Skuter krizinin ardında da hükümet varmış

Özgür Gürbüz-BirGün / 20 Ocak 2023

Trafikten bunaldığımız anlarda, taksi bulamadığımızda ve toplu taşıma aracı olmayan kısa mesafelerde “kurtarıcı” diyerek dört elle sarıldığımız elektrikli skuterler nasıl oldu da “istenmeyen alet” ilan edildi?

Türkçe isimleri sevdiğim ve motosiklet türü elektrikli skuterlerle karışmaması için ben “basgit” demeyi tercih ediyorum. Basgitleri ilk kez yurt dışında görmüş, otomobilsiz bir ulaşımın ipuçlarından biri kabul etmiştim. Şimdi her yerdeler.
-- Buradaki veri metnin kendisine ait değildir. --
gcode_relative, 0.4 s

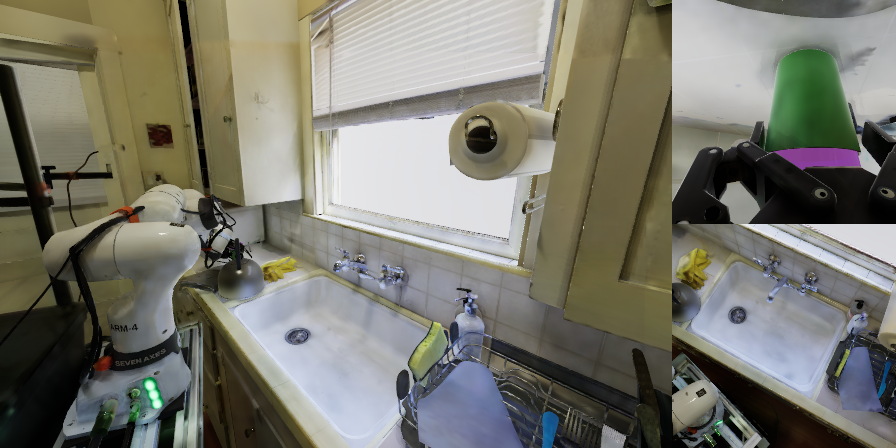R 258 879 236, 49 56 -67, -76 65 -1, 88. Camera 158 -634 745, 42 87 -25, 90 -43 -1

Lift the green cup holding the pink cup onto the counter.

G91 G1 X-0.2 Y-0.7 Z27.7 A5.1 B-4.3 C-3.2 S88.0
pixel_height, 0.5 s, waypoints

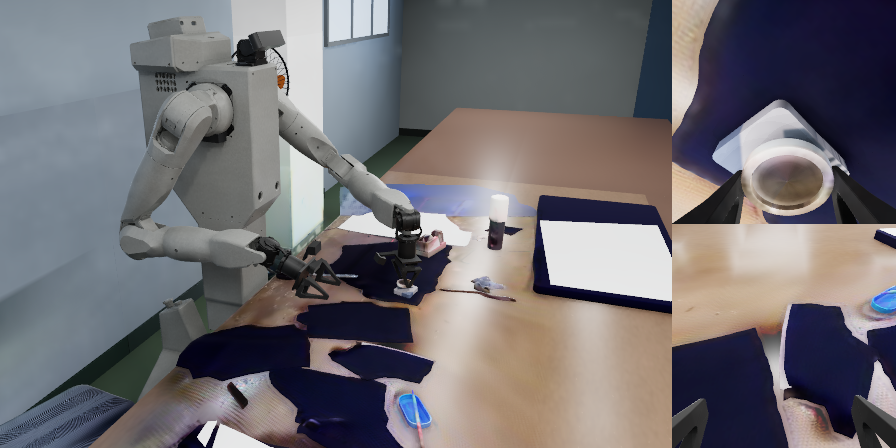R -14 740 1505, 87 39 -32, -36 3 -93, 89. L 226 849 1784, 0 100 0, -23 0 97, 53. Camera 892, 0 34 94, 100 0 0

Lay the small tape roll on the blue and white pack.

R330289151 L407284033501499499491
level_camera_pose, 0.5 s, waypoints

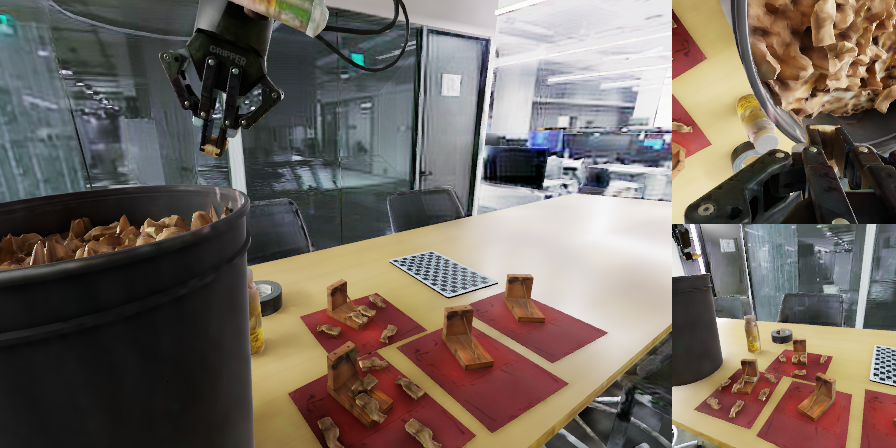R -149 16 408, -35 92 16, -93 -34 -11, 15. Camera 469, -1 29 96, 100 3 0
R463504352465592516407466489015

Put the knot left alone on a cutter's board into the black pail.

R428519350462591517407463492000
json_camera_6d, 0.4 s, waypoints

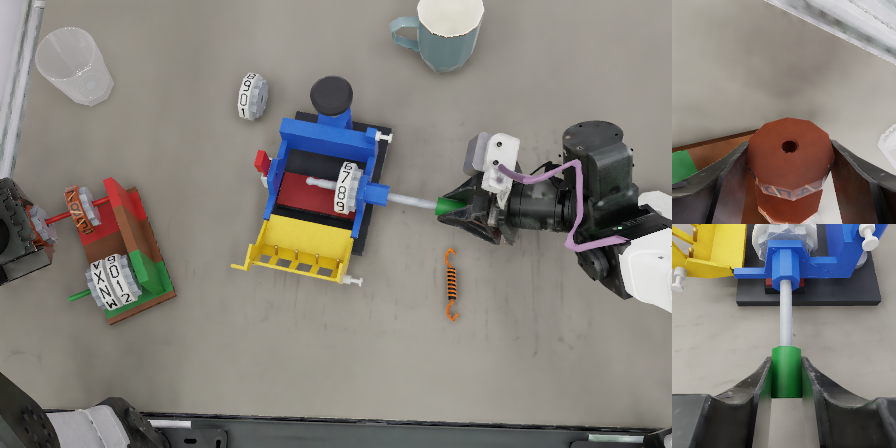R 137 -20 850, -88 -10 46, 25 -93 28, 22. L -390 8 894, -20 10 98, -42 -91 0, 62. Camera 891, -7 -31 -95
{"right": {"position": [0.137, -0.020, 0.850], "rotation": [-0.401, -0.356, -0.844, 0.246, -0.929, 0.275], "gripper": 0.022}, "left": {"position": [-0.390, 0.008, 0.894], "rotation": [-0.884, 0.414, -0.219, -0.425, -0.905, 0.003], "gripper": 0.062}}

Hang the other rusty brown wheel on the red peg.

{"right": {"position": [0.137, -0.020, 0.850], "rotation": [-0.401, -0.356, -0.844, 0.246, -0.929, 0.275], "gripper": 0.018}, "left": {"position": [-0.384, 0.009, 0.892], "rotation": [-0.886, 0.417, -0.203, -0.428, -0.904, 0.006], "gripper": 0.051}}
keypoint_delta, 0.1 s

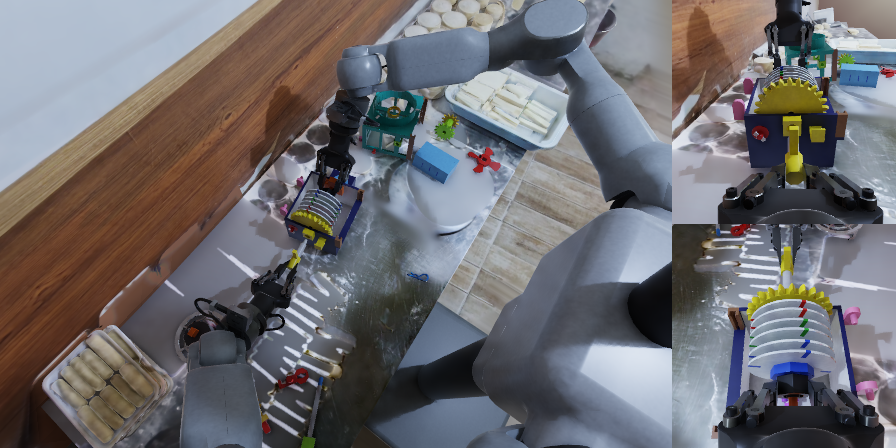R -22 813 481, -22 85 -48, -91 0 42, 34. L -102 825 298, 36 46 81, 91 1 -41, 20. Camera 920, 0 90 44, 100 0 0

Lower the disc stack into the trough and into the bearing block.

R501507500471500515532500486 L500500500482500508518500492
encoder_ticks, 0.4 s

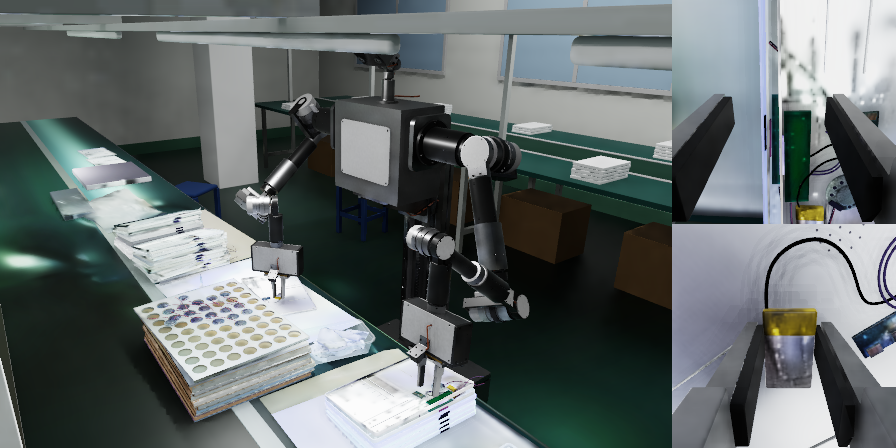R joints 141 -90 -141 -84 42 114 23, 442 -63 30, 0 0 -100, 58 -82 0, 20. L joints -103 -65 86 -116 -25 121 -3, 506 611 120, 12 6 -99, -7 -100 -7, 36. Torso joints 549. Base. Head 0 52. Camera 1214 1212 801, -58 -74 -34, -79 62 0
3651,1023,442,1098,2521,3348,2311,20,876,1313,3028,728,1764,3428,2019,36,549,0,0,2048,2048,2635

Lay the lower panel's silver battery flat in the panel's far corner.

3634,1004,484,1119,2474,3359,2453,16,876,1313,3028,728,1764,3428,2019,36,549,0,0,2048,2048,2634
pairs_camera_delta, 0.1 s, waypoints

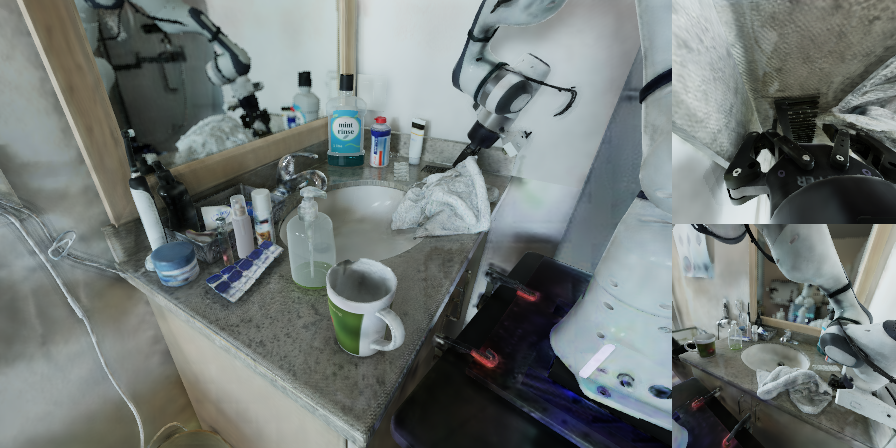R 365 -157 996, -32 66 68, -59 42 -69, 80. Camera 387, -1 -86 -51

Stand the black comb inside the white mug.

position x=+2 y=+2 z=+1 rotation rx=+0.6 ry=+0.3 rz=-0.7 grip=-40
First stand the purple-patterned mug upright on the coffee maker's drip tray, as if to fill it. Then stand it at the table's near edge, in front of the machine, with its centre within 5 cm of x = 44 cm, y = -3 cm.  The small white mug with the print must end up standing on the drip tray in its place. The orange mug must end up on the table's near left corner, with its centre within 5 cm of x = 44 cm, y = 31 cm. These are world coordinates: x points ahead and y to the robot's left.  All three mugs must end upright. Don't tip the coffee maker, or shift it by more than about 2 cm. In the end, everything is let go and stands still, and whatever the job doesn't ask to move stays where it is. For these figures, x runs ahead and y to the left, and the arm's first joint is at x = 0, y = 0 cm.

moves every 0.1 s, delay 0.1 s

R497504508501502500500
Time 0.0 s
O kadar çoklar ki, kaldırımları işgal ediyorlar, yayalara ayrılmış alanlarda kazalara neden oluyorlar, trafik kurallarını hiçe saydıkları için her yerde her an karşımıza çıkabiliyorlar. Alarmları ve gece yanıp sönen ışıklarıyla gürültü ve ışık kirliliğine bile neden oluyorlar. Sevimli basgitler artık kimileri için bir baş belası.
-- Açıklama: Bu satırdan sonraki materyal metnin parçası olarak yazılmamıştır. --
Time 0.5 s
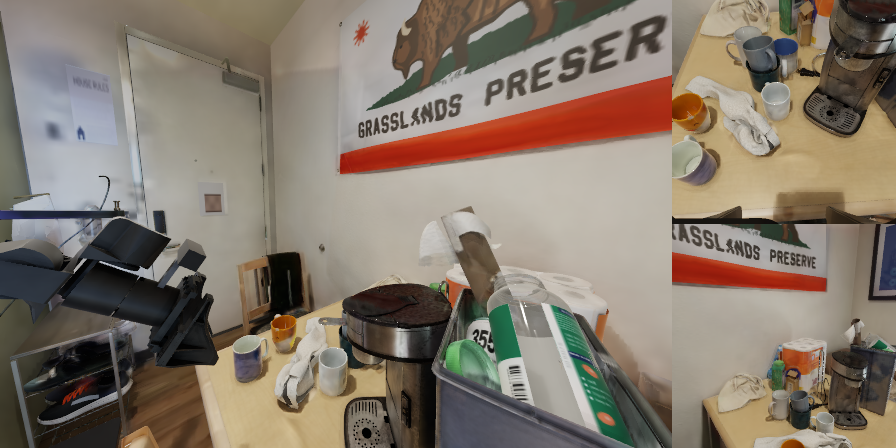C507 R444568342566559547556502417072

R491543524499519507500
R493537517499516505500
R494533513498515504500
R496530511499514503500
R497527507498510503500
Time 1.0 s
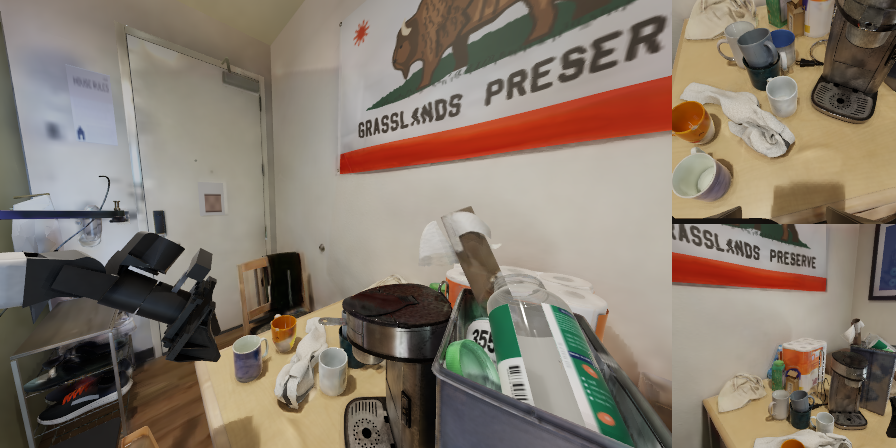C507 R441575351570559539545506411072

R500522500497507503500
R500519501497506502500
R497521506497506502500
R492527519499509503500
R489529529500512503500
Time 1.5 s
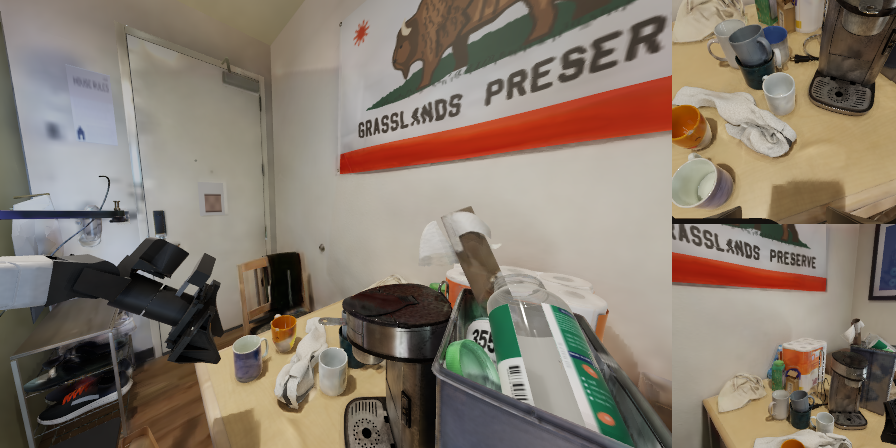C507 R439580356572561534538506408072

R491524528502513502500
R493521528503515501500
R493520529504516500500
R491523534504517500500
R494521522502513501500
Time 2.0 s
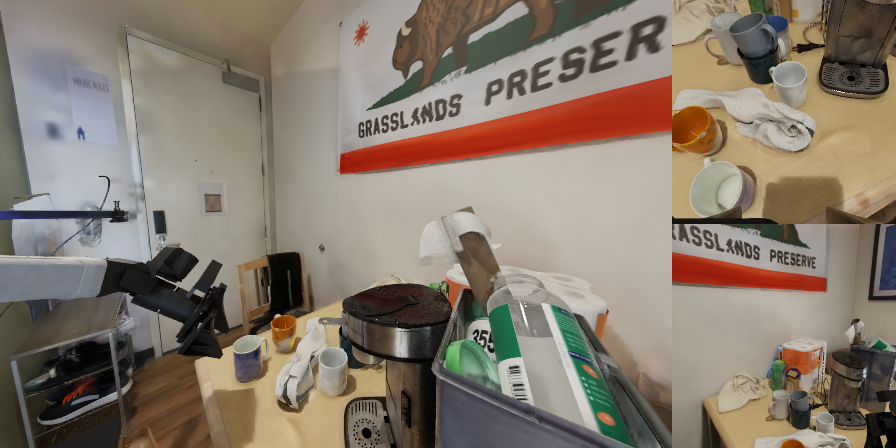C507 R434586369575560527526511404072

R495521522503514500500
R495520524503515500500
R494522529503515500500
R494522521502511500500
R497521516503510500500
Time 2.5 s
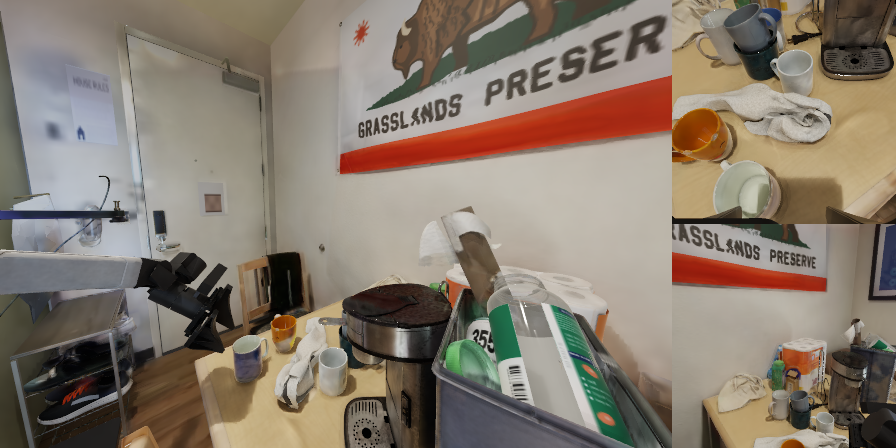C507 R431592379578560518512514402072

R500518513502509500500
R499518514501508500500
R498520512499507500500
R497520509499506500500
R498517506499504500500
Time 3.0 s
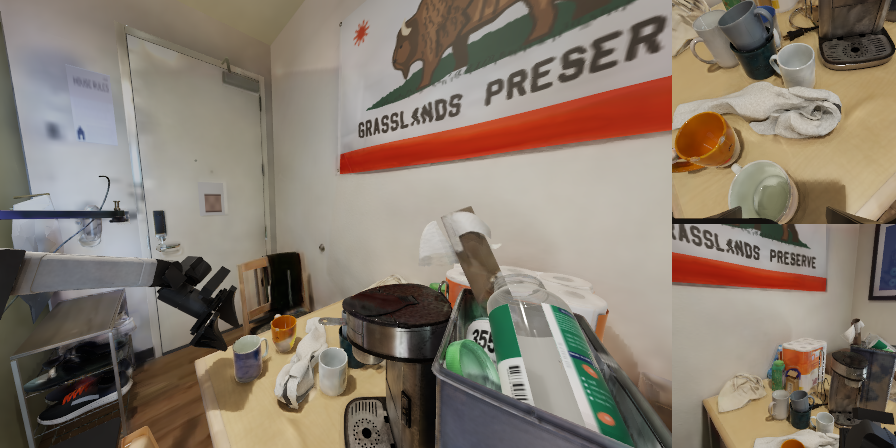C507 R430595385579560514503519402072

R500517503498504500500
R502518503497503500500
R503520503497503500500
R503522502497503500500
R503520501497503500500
İstanbul’daki Kadıköy Belediyesi şikayetlere kulaklarını tıkamayıp, gelişigüzel park edilmiş basgitleri toplatmaya başlayınca olay büyüdü, Ataşehir Belediyesi’nden de benzer bir eylemi başlatma sinyali geldi. Basgit firmaları da panikle açıklamalar yapmaya başladı. Martı firmasının Yönetim Kurulu Başkanı, “hatalı park nedeniyle toplatılan basgitlerinin kırılan kilitlerinin milli servet olduğunu bile söyledi. Kadıköy Belediye Başkanı Şerdil Dara Odabaşı, yayaların geçişini engelleyen ve ilçede olması gereken rakamlardan fazla olan basgitleri toplamaları için firmalara ihtarname gönderdiklerini söylüyor. İhtarname işe yaramayınca zabıta devreye giriyor.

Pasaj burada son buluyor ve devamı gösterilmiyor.